Joined: Dec 04, 2000
Posts: 6037

Where do you see yourself in 3 years time

This question is more of an "elimination question." You'd be surprised how many people look blankly at you. I don't care if your answered is canned or spontaneous. That you have given some thought to your future says that you have direction and don't just wait for fate to knock on your door. This is often true when working on projects, too, and so this answers puts you above people with no answer.
(I'm not saying it isn't hokey, just that it does seem to correlate with useful skills.)
--Mark
John Coxey
Ranch Hand

Joined: Oct 24, 2000
Posts: 503
All:
- Just taking this discussion about interviews in.
- Amazingly, 90% of the folks here concentrate their effort (what effort they have) into the technical side of the interview.
- Here is your basic, everyday managerial type interview question. Whammo!!! Fall on your face!!! Bye-Bye!!!
----
- I keep saying, this is where you score your points with the interviewer.
- You know damned well that you are going to be asked this type of a question. Why would you not prepare for it? Yet, as Mark states, 90% of the candidates go blank and just about wet themselves with fear.
- When I get asked this type of question?
1. Pause - and pretend to think.
2. This is an opportunity to sell myself?
2a. This is what I want to do?
2b. This is what I have done to prepare myself?
2c. Here is/are an example(s).
2d. This is what I am planning on doing?
2e. I understand (YOU DID RESEARCH THE COMPANY BEFORE THE INTERVIEW - DIDN'T YOU?) you are working on this type of project. This is why I am interested in working here. I believe that I can help you complete the project - and gain knowledge and reinforce my understanding of item #2A.
-----
Now I have thrown the interviewer off track. The ball is in MY court - I AM RUNNING THE SHOW/INTERVIEW NOW!!!
My Question To Interviewer:
- What other types of projects do you have in this arena ?
1. Interviewer stumbles ... and goes onto next question. But he knows he has a WINNER and won't press the remaining issues.
2. Interviewer has act together ... and rambles about projects. YOU make mental notes and possibly jog some down on paper. WHY? So you can refer to them in thank-you letter.
3. Interview gets technical team members. More than likely they will show you around the place. Instead of shanking hands and just putting on the dumb smile - you refer to your notes from above and start talking about project(s).
- People (especially programmers) love to show off their work.
- Ask about it. Get names. Get business cards.
- When you get home that night - fire off e-mails and thank-you letters. Play the game....
----
Imagine...who thought a stupid question like "Where do you want to be in 3 years?" could score you the big gig.
Sure beats reading the Java Specs and trying to jump through the tech interview.
I play the game this way in EVERY interview. And to be honest, if you can slam the managerial interview, 90% of the big boys out there won't give you a technical interview.
Let me re-iterate:
Lucent - No Tech Interview.
Qwest - No Tech Interview
HP - No Tech Interview (US $120K+ yr/ job).
EDS - No Tech Interview
Raytheon - No Tech Interview

All of the above companies made decent offers - I didn't take them all - but again, if you can slam the managerial interview - you can walk right into a half-decent job.
Just my opinion.
Gotta hack some code.
Latre,
John Coxey
(jpcoxey@aol.com)


John Coxey
Evansville, Indiana, USA
chad stevens
Ranch Hand

Joined: Aug 20, 2002
Posts: 88
Geez John!
You are really on the ball there, good to know! So tell me, what answer would you give to the animal question, ie. If you were an animal, what animal would you be? Just curious
John Coxey
Ranch Hand

Joined: Oct 24, 2000
Posts: 503
Chad:
1. This question has never come up at an interview - not in 8 yrs of playing this game - and about 50+ on-site interviews.
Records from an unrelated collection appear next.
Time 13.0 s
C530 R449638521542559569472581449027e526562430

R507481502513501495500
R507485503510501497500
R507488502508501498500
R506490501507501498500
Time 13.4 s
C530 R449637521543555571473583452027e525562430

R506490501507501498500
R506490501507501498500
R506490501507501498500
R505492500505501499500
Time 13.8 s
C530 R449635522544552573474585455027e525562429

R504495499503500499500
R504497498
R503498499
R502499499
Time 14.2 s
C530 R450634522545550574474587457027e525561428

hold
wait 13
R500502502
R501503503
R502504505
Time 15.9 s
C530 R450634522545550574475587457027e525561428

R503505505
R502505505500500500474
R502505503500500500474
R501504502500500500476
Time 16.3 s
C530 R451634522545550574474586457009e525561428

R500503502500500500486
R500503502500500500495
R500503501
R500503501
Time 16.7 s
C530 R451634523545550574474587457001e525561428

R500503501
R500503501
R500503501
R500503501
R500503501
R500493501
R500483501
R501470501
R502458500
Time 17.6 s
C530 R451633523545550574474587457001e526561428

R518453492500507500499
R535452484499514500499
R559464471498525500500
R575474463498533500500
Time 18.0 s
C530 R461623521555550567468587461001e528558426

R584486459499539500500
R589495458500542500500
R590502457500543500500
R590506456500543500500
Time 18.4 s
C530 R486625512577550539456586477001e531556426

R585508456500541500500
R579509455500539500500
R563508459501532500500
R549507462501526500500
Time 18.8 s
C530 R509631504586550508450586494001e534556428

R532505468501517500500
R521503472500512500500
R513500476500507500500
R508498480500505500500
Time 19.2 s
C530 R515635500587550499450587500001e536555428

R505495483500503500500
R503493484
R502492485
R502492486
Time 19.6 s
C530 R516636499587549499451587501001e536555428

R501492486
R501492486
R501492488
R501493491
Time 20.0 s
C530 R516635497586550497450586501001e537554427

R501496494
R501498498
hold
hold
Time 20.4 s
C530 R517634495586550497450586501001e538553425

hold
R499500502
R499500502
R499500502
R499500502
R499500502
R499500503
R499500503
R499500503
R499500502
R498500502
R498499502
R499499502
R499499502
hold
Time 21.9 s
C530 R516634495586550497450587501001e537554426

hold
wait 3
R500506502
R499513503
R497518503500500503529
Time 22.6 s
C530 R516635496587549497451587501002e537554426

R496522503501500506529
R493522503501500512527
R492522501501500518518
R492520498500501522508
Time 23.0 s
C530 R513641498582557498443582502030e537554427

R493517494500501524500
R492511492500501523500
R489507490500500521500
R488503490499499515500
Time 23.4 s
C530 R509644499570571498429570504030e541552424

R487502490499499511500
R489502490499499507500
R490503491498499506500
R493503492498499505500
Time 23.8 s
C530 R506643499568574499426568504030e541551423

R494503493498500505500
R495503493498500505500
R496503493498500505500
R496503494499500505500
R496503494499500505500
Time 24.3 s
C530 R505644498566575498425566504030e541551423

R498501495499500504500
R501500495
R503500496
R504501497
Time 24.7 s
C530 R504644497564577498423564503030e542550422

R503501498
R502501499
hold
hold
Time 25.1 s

But here goes.
1a. In this type of situation, where I don't have a grand-slam answer to the question - I try to both not fall on my face, and also try to give a standard generic answer.
Getting back to your question: What type of animal do I want to be:
2. I want to be an eagle.
2a. Why? Because people want to be eagles? They pervieve an eagle as being a winner - and that's what I want to be.
Ross Perot (founder of EDS) wrote in his book, "On Wings of Eagles":
- That he wanted to be an eagle not a turkey. Because turkeys flock together on the ground, while eagles soar high above everyone else. Ross says that eagles are leaders and that he wanted to be an eagle.
- We may not agree on Ross's politics, but I think we can agree that Ross was an effective leader - an Eagle.
- This is what I want to be.

I am hoping that the interviewer will ask a followup question - as to how have I prepared myself to be a winner. Or - how do I spearate my self from the other folks.
This will lead to some followup questions:
Now the interviewer has opened up the doors - and I can go several routes:
- Can mention school. How I paid for it, how I prepared myself for study, how I balanced work and school. How I used school as a springboard to get teaching assistanship(s). How I used school to get internship for OshKosh Children's Clothing. How I used school as a springboard to start my own Java w/Data Structures class.
- Can mention story of problem solving: Such as system craches over XMAS/New Years with EDS GMAC Mainframes.

John Coxey
(jpcoxey@aol.com)
P.S. -> Do a search under my last name in this forum. I posted some lengthy notes about job interviewing about a year or so ago.
latre
Chad McGowan
Ranch Hand

Joined: May 10, 2001
Posts: 265
Why are manhole covers round?
Is this a common interview question? Just curious because it is a standard one at the last company I worked for.
chad stevens
Ranch Hand

Joined: Aug 20, 2002
Posts: 88
John and Chad...
John: I would have said eagle first choice, but decided on cheetah. Wouldn't an employer classify you more as a manager than a developer if you said eagle? Or someone that is not a team player, perhaps someone that may be a disturber in the team to backstab others in order to get on top? Some people may perceive it as that, just as they would probably perceive a cheetah as aggressive and a cat as sly and lazy and a dog as playful yet always independant on others, etc.
Chad: The manhole question, my friend told me he was asked that question on an interview, he was in sales. He blanked out. I would have said that it's easier to stamp a round hole on the ground?? I don't know the answer to the manhole question really but probably because a circle is the easiest shape for a human to crawl down into?? I don't know.
John Coxey
Ranch Hand

Joined: Oct 24, 2000
Posts: 503
Chad Stevens:
- I don't think it matters whether you want to be an eagle or a cheetah.
- The point here - is to think about what the interviewer is really asking. In my opinion, they are asking you to demonstrate leadership capabilities. But, they are asking it in such a way as to add more stress or pressure to the interview.
- Could be testing how you react in panic situations. The interviewer doesn't care what type of animal you are. He wants to see your interview preparation and thinking capabilities.
- I have to belive it's the old: "Tell me about your strengths" question.
- What you don't want to do is mention that you want to be a cheetah or an eagle and then justify your answer by saying "they are neat animals".
-------------
- Regarding manhole covers.
- Not sure what the interviewer is asking for.
- I would go with "round" - and then ask the interviewer straight out what his opinion was. My goal being to get the interviewer to open up and start talking.
If all I get is a 2 sentence answer back from the interviewer - then I know the interview is over (my chances that is).
But, the decision to hire or not hire me was not based on this question - but happened even before we got to this question.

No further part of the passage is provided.